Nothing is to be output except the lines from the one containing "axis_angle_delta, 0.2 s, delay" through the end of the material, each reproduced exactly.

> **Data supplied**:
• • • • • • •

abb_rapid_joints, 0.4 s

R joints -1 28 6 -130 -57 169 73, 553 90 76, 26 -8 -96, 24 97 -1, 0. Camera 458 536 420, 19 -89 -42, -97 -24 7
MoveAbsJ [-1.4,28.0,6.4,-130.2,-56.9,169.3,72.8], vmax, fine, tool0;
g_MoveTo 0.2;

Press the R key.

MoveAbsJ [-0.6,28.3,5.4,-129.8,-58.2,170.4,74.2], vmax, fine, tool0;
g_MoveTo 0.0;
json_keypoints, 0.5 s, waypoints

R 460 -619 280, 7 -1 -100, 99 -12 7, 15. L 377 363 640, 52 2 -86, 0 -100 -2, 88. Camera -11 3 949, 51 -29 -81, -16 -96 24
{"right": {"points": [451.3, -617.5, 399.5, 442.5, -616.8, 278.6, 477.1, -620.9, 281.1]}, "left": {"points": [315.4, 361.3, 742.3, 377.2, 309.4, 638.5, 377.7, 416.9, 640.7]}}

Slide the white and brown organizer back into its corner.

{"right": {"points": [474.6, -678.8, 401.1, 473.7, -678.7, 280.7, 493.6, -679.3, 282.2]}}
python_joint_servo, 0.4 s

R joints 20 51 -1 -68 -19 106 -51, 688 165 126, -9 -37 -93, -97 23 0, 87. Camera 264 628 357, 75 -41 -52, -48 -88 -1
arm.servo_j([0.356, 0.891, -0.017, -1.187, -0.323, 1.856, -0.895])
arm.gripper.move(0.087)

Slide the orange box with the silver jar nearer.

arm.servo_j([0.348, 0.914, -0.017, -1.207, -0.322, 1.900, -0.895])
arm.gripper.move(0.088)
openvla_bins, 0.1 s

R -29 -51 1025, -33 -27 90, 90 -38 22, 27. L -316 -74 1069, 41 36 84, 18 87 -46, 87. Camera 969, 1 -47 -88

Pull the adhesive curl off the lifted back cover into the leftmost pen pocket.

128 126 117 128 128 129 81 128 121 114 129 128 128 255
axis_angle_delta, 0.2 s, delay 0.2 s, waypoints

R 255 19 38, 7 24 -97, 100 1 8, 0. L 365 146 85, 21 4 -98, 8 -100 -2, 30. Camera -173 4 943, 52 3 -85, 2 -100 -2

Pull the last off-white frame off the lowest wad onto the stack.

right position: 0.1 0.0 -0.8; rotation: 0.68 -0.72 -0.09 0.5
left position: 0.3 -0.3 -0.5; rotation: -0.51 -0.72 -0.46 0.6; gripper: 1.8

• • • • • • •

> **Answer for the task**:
axis_angle_delta, 0.2 s, delay 0.2 s, waypoints

R 255 19 38, 7 24 -97, 100 1 8, 0. L 365 146 85, 21 4 -98, 8 -100 -2, 30. Camera -173 4 943, 52 3 -85, 2 -100 -2

Pull the last off-white frame off the lowest wad onto the stack.

right position: 0.1 0.0 -0.8; rotation: 0.68 -0.72 -0.09 0.5
left position: 0.3 -0.3 -0.5; rotation: -0.51 -0.72 -0.46 0.6; gripper: 1.8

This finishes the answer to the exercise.